Illustration: Binay Sinha
Last week, the Supreme Court observed that the role of adjudicating authorities came only after a resolution plan is finalised and said that they were not a supervisory authority to see what is happening, who was invited and who is not.
The court’s observations came during the course of hearing of an application by ArcelorMittal challenging an order passed by the National Company Law Appellate Tribunal (NCLAT) directing it to pay dues on account of defaulting firms — Uttam Galva Steels and KSS Petron — to become eligible to bid for Essar Steel.
The SC’s observations came within days of former RBI governor Raghuram Rajan’s letter on non-performing assets (NPAs) to the Parliamentary Estimates Committee, which, among other things, mentioned higher courts must resist the temptation to intervene routinely, and appeals must be limited once points of law are settled.
Litigations have been a drag on the 270-day deadline for resolution under the Insolvency and Bankruptcy Code (IBC) whose preamble is based on the principles of value maximisation in a time-bound manner. As N G Khaitan, senior partner, Khaitan & Co, puts it: “Early disposal of a resolution plan is the heart of IBC. It was an observation by the SC but a welcome one.”
Among the RBI’s first list of NPAs mandated for resolution under the IBC, two big-ticket cases are mired in litigation: Bhushan Power & Steel and Essar Steel on the principles of process versus value maximisation and eligibility under Section 29A.

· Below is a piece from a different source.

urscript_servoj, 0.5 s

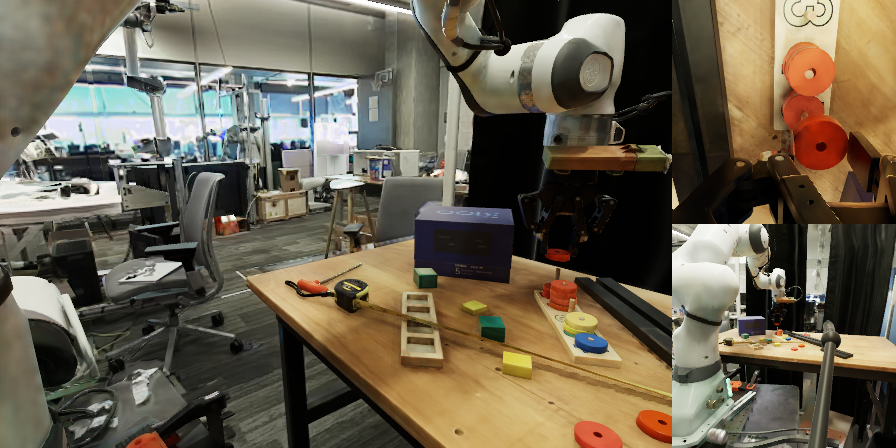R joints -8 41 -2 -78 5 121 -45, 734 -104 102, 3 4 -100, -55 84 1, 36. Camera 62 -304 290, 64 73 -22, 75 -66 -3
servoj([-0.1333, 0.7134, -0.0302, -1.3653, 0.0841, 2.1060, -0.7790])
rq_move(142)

In both cases, the committee of creditors has been unable to formalise the highest qualified bidder on account of litigation. So far, the status of the first list of 12 cases is somewhat like this: four have been resolved; liquidation has been ordered in one. In almost all cases, the 270-day deadline is over. The 270-day period is for resolution professionals (RPs) to file a plan.
“As per the Bankruptcy Law Reforms Committee (BLRC) report, which is the foundation document for the IBC, the role of the adjudicator should focus on matters of procedure. The BLRC recommended that the role needs to be carefully laid out so as to minimise undue burden on the judiciary and ensuring fairness and efficiency of the resolution,” said Sumit Binani, an RP. It was done through two sets of recommendations from BLRC, Binani said. “It recommended the adjudicator will focus on ensuring that all parties adhere to the process of the code. For matters of business, it recommended that the adjudicator will delegate the task of viability to a regulated insolvency professional,” he said.

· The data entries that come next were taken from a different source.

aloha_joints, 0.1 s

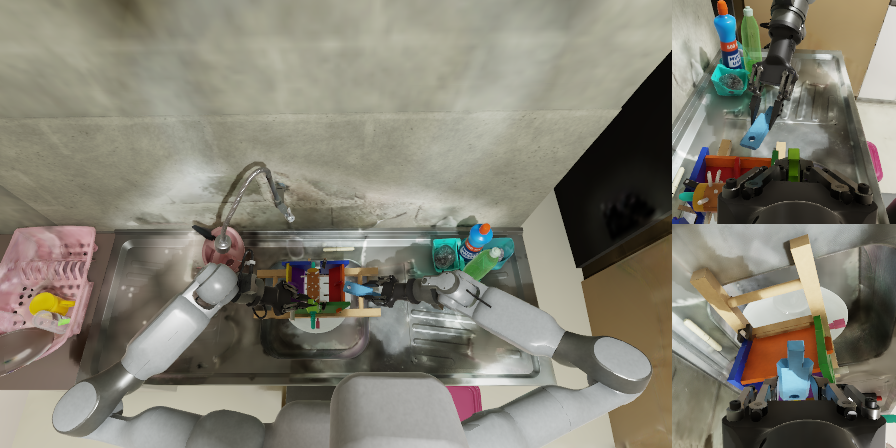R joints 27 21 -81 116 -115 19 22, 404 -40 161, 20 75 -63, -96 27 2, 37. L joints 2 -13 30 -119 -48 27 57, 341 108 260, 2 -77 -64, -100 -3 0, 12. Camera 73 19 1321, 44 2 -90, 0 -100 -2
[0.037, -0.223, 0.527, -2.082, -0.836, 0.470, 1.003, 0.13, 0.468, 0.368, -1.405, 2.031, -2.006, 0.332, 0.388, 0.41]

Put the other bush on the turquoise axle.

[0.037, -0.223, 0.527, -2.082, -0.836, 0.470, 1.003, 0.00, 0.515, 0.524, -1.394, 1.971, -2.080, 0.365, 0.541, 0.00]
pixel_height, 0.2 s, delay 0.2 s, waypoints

But a bidder pointed out that in many cases the tribunal modified a resolution plan after it was filed. “The process in India is driven by financial creditors but IBC talks about maximisation of value to all stakeholders. So, tribunals are trying to make other stakeholders equitable, which is a problem area because often the amount recovered is insufficient to cover even the secured creditors,” the bidder said.
Binani said according to the BLRC, the adjudicator will be directly involved in the resolution process once it is determined that the debt is unviable and that the entity or individual is bankrupt.
Sumant Batra, managing partner of Kesar Dass B & Associates, however, does not subscribe to the view that the adjudicating authority should not interfere at all in the resolution process. “The role of the adjudicating authority is to provide non-intrusive oversight of the resolution process and discourage adversarial litigation, but I do not subscribe to the view that they should not interfere at all and that their power is limited to approval of plans. Such an extreme view would take away the sanctity of IBC proceedings, as aggrieved persons would be left without remedy. The reality is that IBC allows, and rightly so, the adjudicating authority to resolve disputes in claims, priorities and other areas resulting from decisions of RPs.” “Court supervision is a fundamental tenet of insolvency law. It will be unfortunate if the Supreme Court dilutes it by taking any extreme position,” he added.
Kumar Saurabh Singh, partner, Khaitan & Co, also said that the right to challenge is there in the code. The root cause for most litigations, he said, was Section 29A. Most of the cases like Bhushan Steel, Electrosteel Steels, Essar Steel, Binani have been or are still being tried under Section 29A.
The government amended the IBC last November and inserted Section 29A, largely with the objective of debarring defaulting promoters from submitting a resolution plan, but there are other clauses under Section 29A that may prevent a person from bidding.
Having said that, Singh also clarified that the IBC hasn't fared that badly in terms of timeline if compared to the Sick Industrial Companies Act or the Debt Recovery Tribunal. But a beef-up in infrastructure might also go a long way in adhering to the timeline.